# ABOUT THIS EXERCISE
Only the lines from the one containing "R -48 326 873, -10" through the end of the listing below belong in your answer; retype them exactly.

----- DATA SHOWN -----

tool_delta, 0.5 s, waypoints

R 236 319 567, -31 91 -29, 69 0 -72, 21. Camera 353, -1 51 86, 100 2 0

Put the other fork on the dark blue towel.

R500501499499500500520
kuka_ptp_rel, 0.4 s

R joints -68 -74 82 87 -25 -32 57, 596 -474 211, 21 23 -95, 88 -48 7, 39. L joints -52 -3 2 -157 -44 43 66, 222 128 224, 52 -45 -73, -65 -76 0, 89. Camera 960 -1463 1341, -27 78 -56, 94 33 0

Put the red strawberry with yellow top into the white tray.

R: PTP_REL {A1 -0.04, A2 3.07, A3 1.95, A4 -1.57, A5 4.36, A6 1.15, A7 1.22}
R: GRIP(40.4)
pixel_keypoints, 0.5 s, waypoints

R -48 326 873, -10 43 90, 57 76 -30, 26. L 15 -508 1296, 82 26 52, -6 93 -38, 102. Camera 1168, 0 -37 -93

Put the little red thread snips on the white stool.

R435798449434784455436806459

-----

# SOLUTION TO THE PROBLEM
R -48 326 873, -10 43 90, 57 76 -30, 26. L 15 -508 1296, 82 26 52, -6 93 -38, 102. Camera 1168, 0 -37 -93

Put the little red thread snips on the white stool.

R435798449434784455436806459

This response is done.